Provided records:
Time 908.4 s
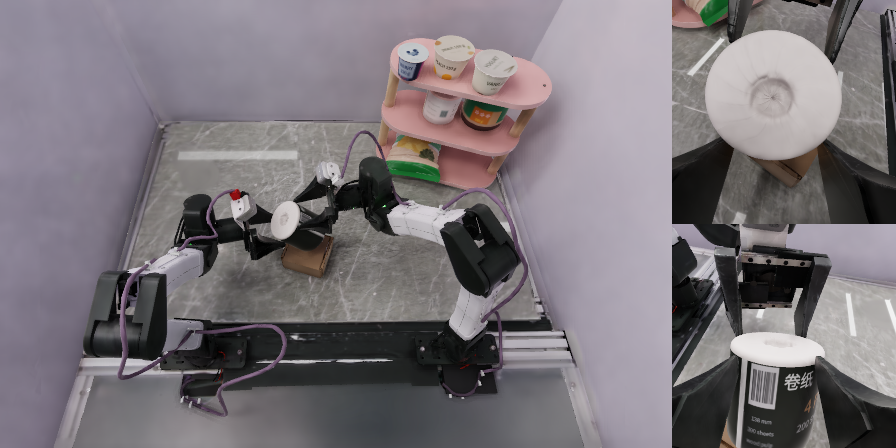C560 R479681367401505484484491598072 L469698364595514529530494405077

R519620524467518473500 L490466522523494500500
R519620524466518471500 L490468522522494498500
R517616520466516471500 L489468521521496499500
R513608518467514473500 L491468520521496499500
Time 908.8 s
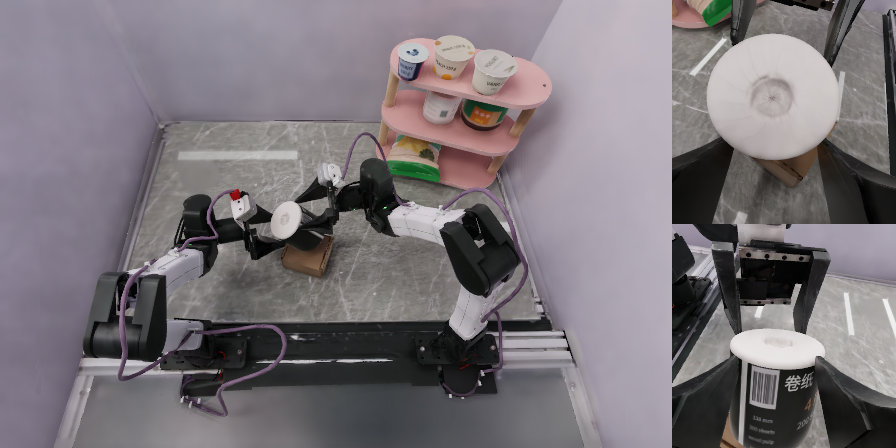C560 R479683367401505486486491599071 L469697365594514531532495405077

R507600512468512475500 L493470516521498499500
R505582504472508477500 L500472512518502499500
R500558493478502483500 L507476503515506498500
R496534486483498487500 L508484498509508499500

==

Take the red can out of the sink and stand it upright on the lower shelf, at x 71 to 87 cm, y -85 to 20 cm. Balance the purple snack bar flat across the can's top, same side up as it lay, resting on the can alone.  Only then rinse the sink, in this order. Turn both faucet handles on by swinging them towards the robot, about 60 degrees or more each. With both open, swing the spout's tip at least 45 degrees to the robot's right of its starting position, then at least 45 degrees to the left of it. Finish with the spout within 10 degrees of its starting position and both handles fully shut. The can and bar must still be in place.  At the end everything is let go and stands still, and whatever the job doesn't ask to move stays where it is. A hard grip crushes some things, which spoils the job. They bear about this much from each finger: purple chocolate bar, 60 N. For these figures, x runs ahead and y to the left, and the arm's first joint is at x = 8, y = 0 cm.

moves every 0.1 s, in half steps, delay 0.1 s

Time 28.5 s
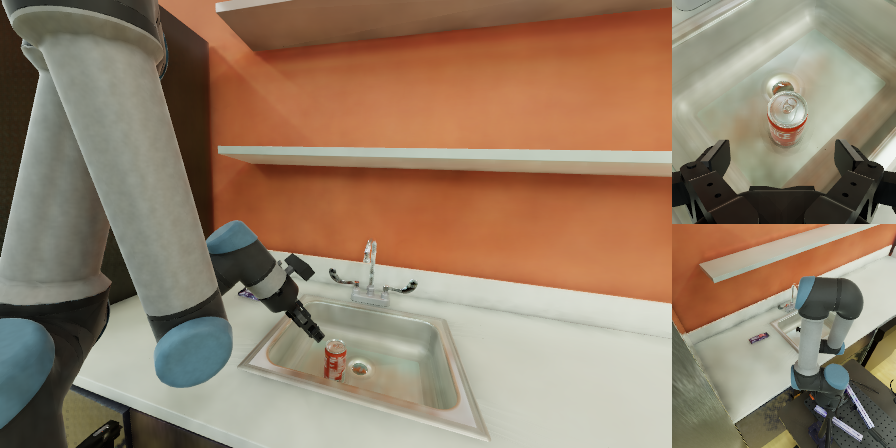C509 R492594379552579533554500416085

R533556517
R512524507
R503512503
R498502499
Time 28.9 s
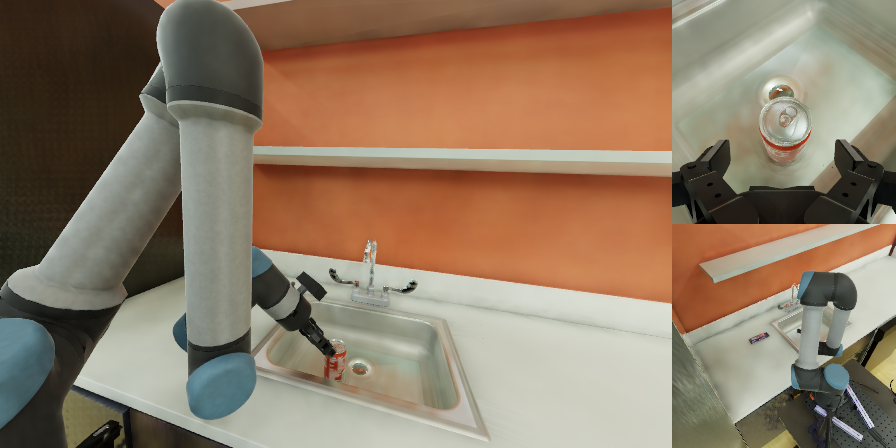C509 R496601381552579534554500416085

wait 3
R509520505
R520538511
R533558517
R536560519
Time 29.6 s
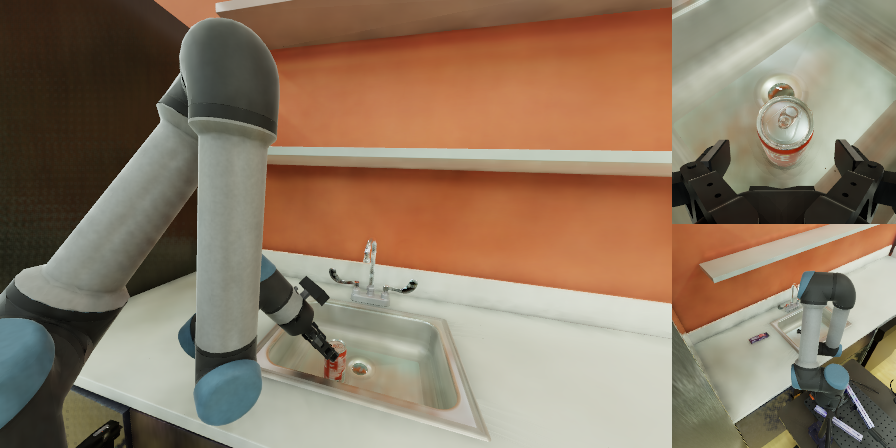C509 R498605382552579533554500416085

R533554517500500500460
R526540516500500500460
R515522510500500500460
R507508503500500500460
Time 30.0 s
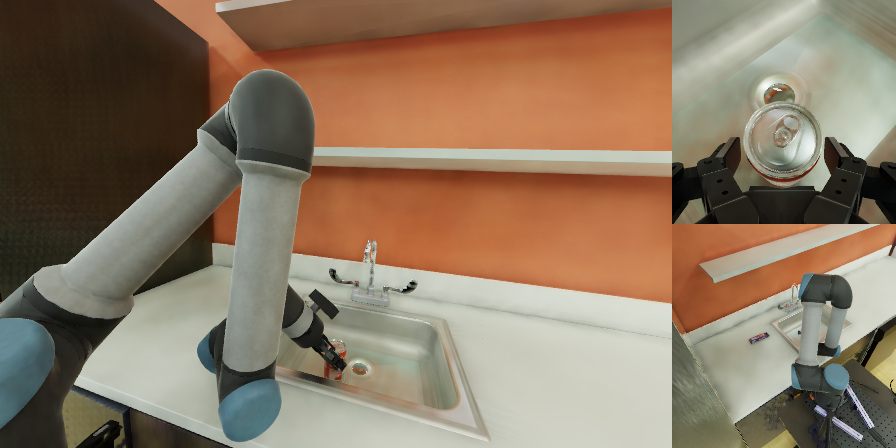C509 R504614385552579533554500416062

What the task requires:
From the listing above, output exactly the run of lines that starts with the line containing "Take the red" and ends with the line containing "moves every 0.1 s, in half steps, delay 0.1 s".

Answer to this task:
Take the red can out of the sink and stand it upright on the lower shelf, at x 71 to 87 cm, y -85 to 20 cm. Balance the purple snack bar flat across the can's top, same side up as it lay, resting on the can alone.  Only then rinse the sink, in this order. Turn both faucet handles on by swinging them towards the robot, about 60 degrees or more each. With both open, swing the spout's tip at least 45 degrees to the robot's right of its starting position, then at least 45 degrees to the left of it. Finish with the spout within 10 degrees of its starting position and both handles fully shut. The can and bar must still be in place.  At the end everything is let go and stands still, and whatever the job doesn't ask to move stays where it is. A hard grip crushes some things, which spoils the job. They bear about this much from each finger: purple chocolate bar, 60 N. For these figures, x runs ahead and y to the left, and the arm's first joint is at x = 8, y = 0 cm.

moves every 0.1 s, in half steps, delay 0.1 s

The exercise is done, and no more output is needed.